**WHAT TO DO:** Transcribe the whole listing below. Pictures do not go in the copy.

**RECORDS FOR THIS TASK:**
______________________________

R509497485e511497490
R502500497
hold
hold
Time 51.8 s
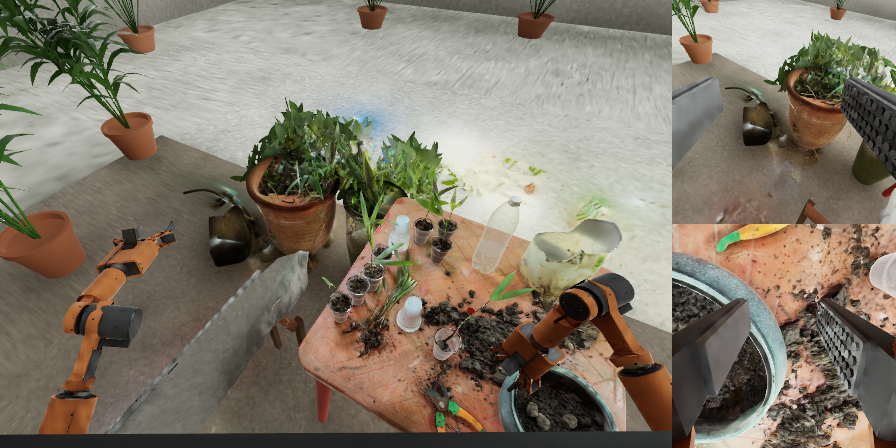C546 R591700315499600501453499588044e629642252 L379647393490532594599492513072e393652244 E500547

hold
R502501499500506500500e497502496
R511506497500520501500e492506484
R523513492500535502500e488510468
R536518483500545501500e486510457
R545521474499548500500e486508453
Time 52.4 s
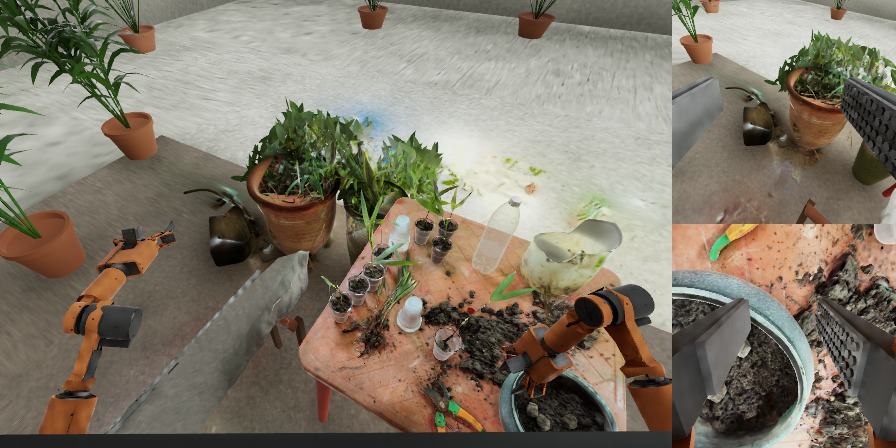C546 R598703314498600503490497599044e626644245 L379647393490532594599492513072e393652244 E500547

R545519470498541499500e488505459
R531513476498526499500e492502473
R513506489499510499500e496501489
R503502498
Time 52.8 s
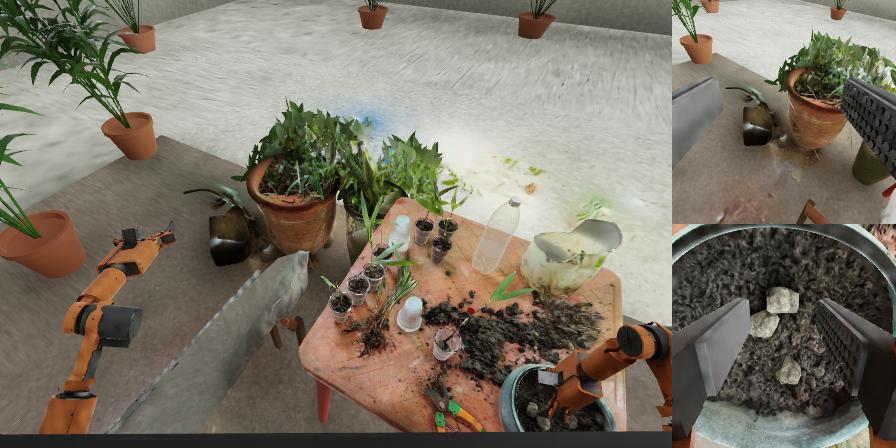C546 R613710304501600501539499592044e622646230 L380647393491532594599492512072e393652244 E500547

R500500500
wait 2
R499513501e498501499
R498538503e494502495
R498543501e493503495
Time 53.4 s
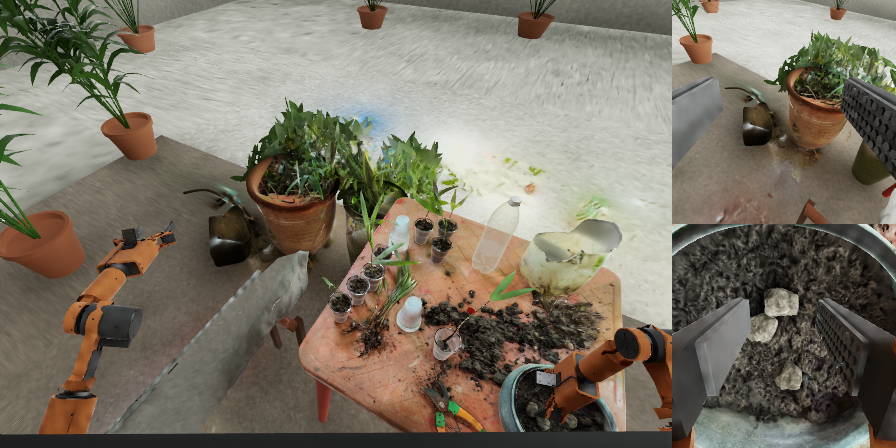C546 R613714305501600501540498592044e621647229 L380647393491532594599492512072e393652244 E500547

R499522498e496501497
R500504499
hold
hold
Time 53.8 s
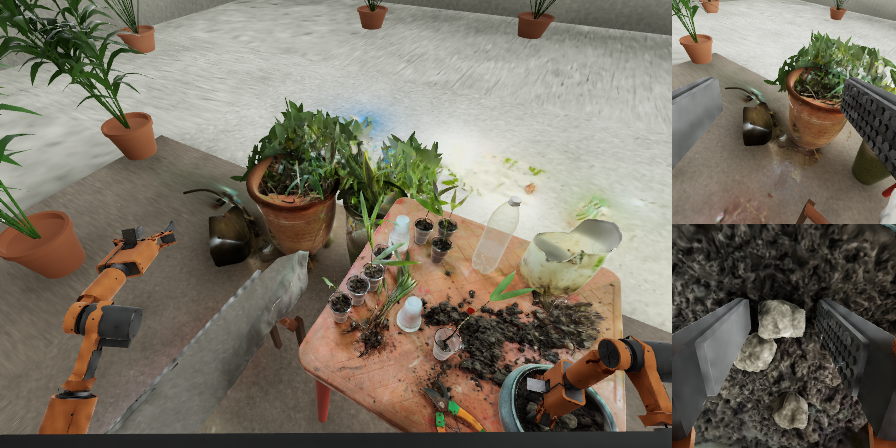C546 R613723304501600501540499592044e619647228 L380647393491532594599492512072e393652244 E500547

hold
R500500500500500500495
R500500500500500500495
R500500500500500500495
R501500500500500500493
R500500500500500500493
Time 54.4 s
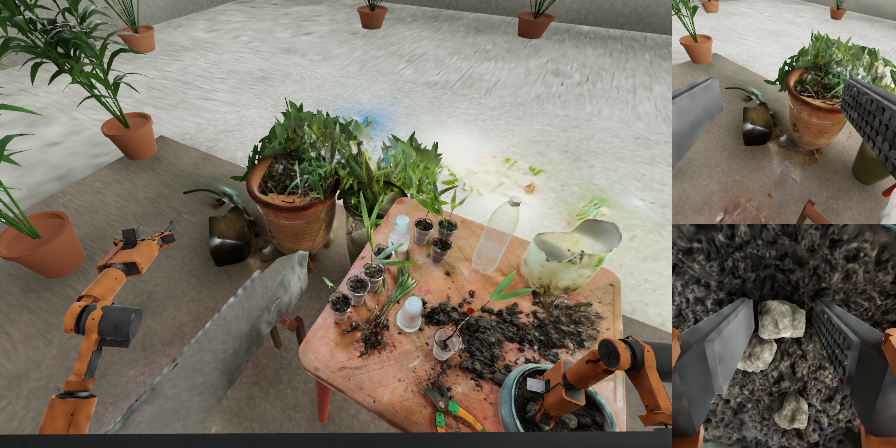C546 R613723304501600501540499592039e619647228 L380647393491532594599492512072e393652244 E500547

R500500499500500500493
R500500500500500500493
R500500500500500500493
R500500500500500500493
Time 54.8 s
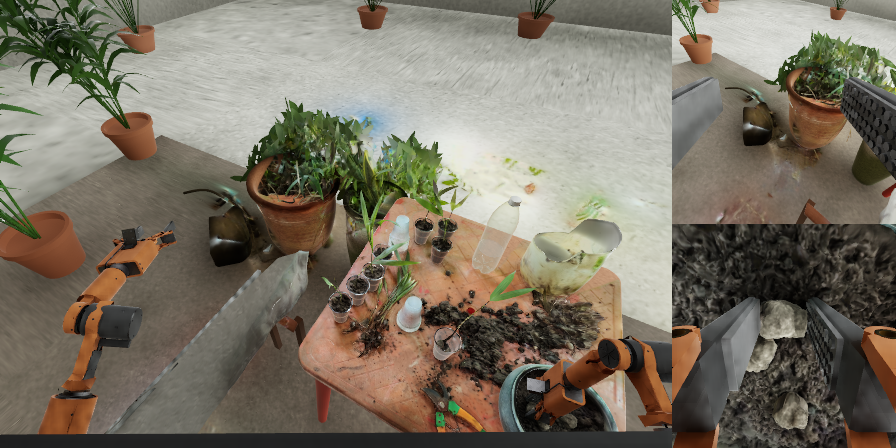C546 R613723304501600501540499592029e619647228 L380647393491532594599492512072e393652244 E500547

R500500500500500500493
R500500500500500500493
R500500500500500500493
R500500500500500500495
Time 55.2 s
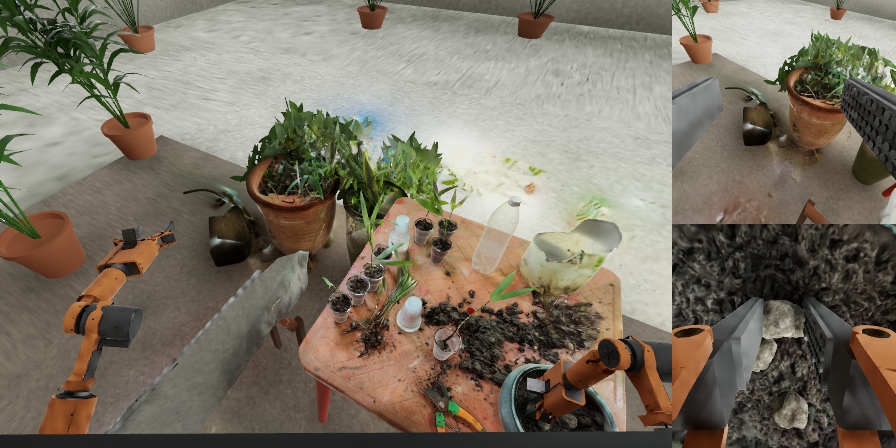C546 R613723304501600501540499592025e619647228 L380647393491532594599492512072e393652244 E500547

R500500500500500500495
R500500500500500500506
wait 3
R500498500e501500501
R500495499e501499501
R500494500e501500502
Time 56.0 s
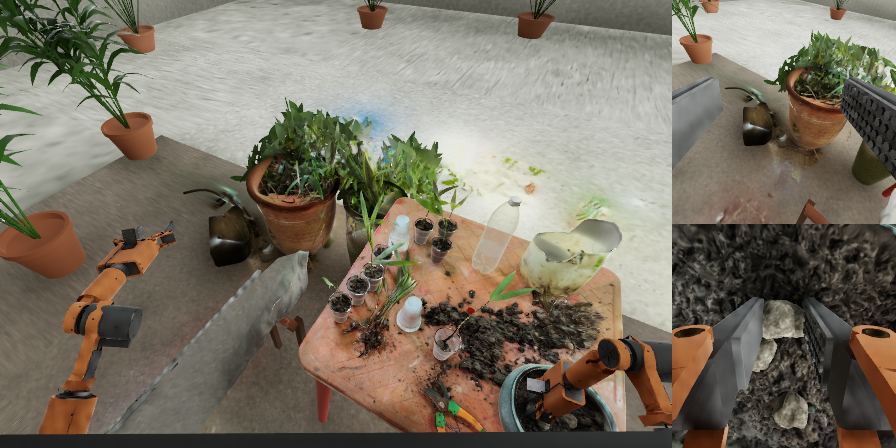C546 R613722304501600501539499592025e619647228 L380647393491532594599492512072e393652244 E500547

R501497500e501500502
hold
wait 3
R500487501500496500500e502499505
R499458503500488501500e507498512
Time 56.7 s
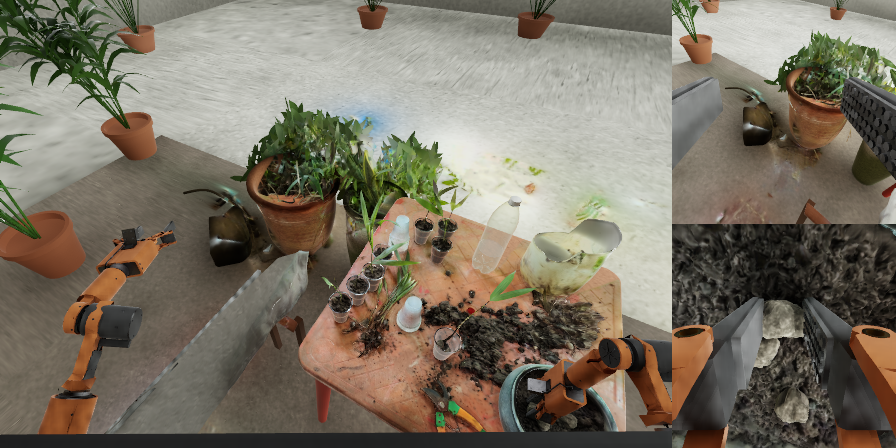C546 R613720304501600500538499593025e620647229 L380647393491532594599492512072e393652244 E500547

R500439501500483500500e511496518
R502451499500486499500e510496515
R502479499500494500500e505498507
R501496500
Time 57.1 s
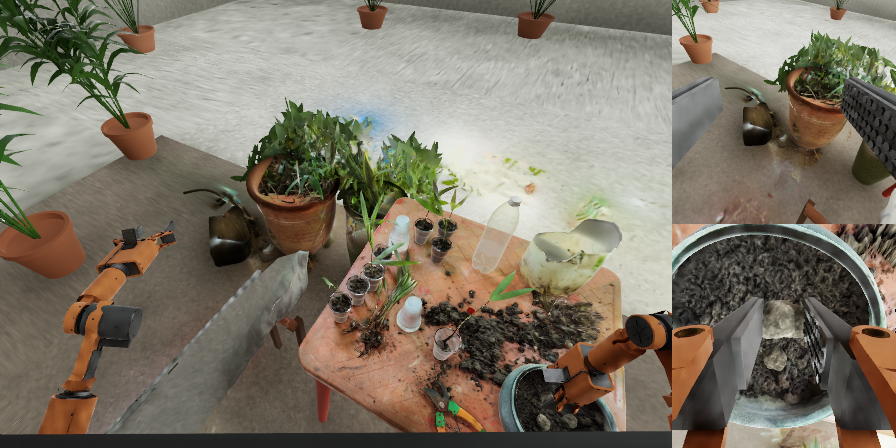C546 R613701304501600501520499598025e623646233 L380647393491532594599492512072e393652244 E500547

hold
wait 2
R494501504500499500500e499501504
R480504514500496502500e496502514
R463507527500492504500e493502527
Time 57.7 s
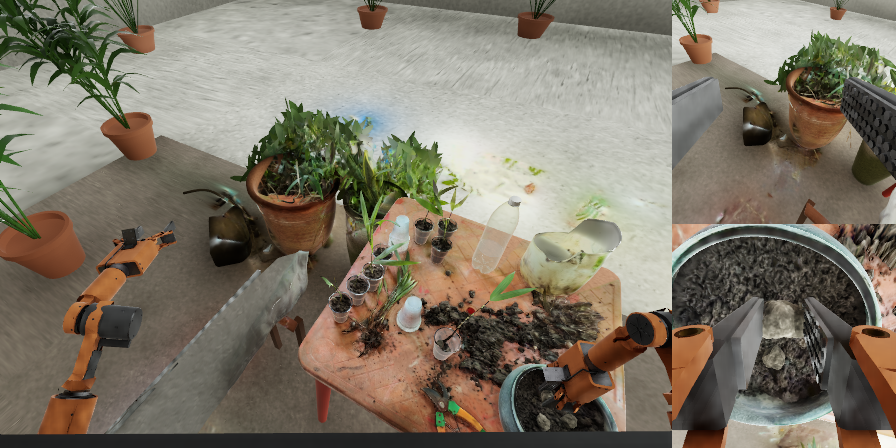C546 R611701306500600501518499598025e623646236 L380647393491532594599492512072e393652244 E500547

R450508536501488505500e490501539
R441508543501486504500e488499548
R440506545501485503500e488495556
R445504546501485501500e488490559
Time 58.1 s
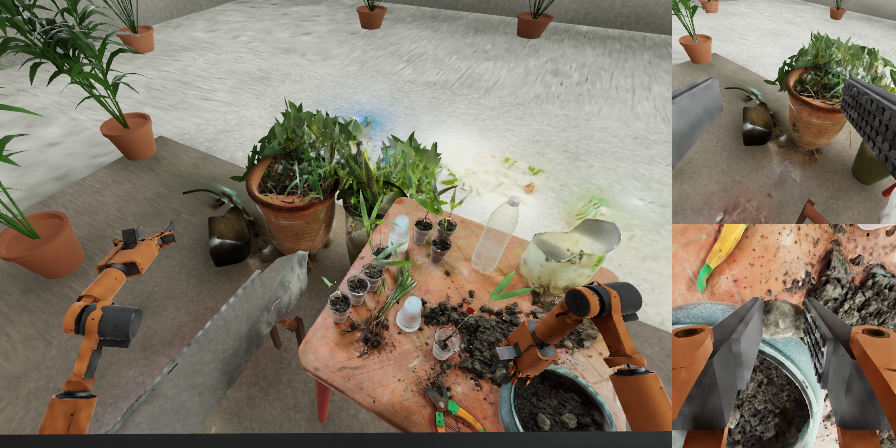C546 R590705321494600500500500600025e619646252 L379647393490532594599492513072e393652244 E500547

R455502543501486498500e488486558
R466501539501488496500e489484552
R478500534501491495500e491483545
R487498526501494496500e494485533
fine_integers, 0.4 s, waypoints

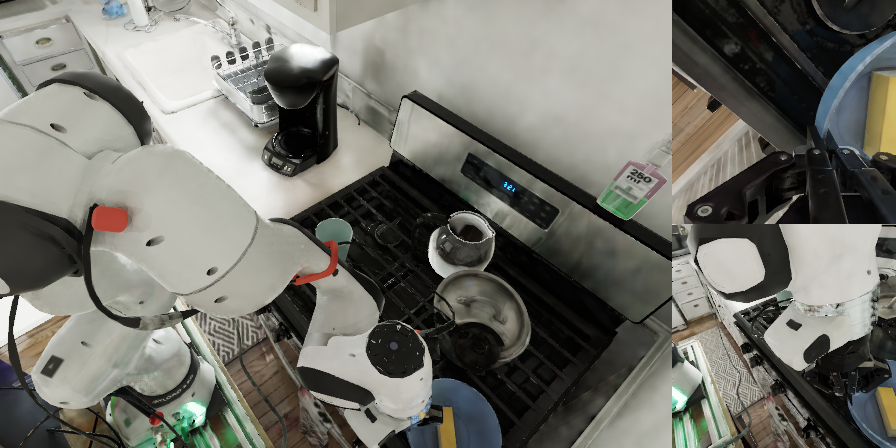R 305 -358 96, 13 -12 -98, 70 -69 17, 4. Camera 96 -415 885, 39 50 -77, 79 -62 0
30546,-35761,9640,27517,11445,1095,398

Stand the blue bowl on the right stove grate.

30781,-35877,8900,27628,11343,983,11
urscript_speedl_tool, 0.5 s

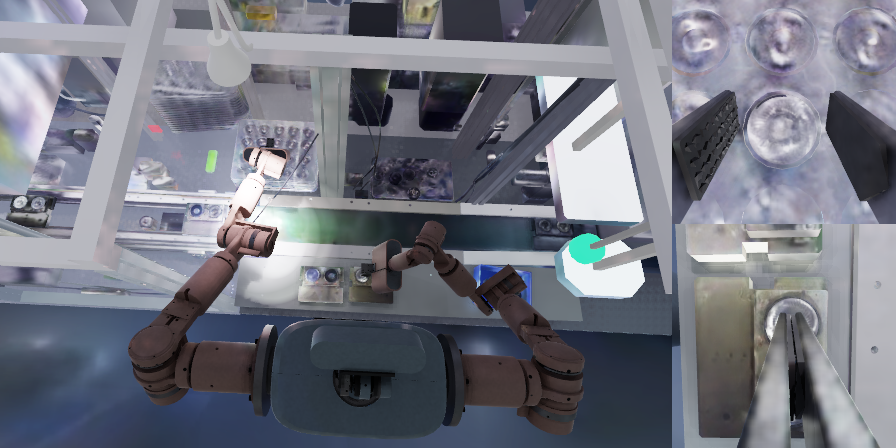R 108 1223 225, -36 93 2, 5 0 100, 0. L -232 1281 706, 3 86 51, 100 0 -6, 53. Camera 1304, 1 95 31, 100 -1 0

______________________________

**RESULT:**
R509497485e511497490
R502500497
hold
hold
Time 51.8 s
C546 R591700315499600501453499588044e629642252 L379647393490532594599492513072e393652244 E500547

hold
R502501499500506500500e497502496
R511506497500520501500e492506484
R523513492500535502500e488510468
R536518483500545501500e486510457
R545521474499548500500e486508453
Time 52.4 s
C546 R598703314498600503490497599044e626644245 L379647393490532594599492513072e393652244 E500547

R545519470498541499500e488505459
R531513476498526499500e492502473
R513506489499510499500e496501489
R503502498
Time 52.8 s
C546 R613710304501600501539499592044e622646230 L380647393491532594599492512072e393652244 E500547

R500500500
wait 2
R499513501e498501499
R498538503e494502495
R498543501e493503495
Time 53.4 s
C546 R613714305501600501540498592044e621647229 L380647393491532594599492512072e393652244 E500547

R499522498e496501497
R500504499
hold
hold
Time 53.8 s
C546 R613723304501600501540499592044e619647228 L380647393491532594599492512072e393652244 E500547

hold
R500500500500500500495
R500500500500500500495
R500500500500500500495
R501500500500500500493
R500500500500500500493
Time 54.4 s
C546 R613723304501600501540499592039e619647228 L380647393491532594599492512072e393652244 E500547

R500500499500500500493
R500500500500500500493
R500500500500500500493
R500500500500500500493
Time 54.8 s
C546 R613723304501600501540499592029e619647228 L380647393491532594599492512072e393652244 E500547

R500500500500500500493
R500500500500500500493
R500500500500500500493
R500500500500500500495
Time 55.2 s
C546 R613723304501600501540499592025e619647228 L380647393491532594599492512072e393652244 E500547

R500500500500500500495
R500500500500500500506
wait 3
R500498500e501500501
R500495499e501499501
R500494500e501500502
Time 56.0 s
C546 R613722304501600501539499592025e619647228 L380647393491532594599492512072e393652244 E500547

R501497500e501500502
hold
wait 3
R500487501500496500500e502499505
R499458503500488501500e507498512
Time 56.7 s
C546 R613720304501600500538499593025e620647229 L380647393491532594599492512072e393652244 E500547

R500439501500483500500e511496518
R502451499500486499500e510496515
R502479499500494500500e505498507
R501496500
Time 57.1 s
C546 R613701304501600501520499598025e623646233 L380647393491532594599492512072e393652244 E500547

hold
wait 2
R494501504500499500500e499501504
R480504514500496502500e496502514
R463507527500492504500e493502527
Time 57.7 s
C546 R611701306500600501518499598025e623646236 L380647393491532594599492512072e393652244 E500547

R450508536501488505500e490501539
R441508543501486504500e488499548
R440506545501485503500e488495556
R445504546501485501500e488490559
Time 58.1 s
C546 R590705321494600500500500600025e619646252 L379647393490532594599492513072e393652244 E500547

R455502543501486498500e488486558
R466501539501488496500e489484552
R478500534501491495500e491483545
R487498526501494496500e494485533
fine_integers, 0.4 s, waypoints

R 305 -358 96, 13 -12 -98, 70 -69 17, 4. Camera 96 -415 885, 39 50 -77, 79 -62 0
30546,-35761,9640,27517,11445,1095,398

Stand the blue bowl on the right stove grate.

30781,-35877,8900,27628,11343,983,11
urscript_speedl_tool, 0.5 s

R 108 1223 225, -36 93 2, 5 0 100, 0. L -232 1281 706, 3 86 51, 100 0 -6, 53. Camera 1304, 1 95 31, 100 -1 0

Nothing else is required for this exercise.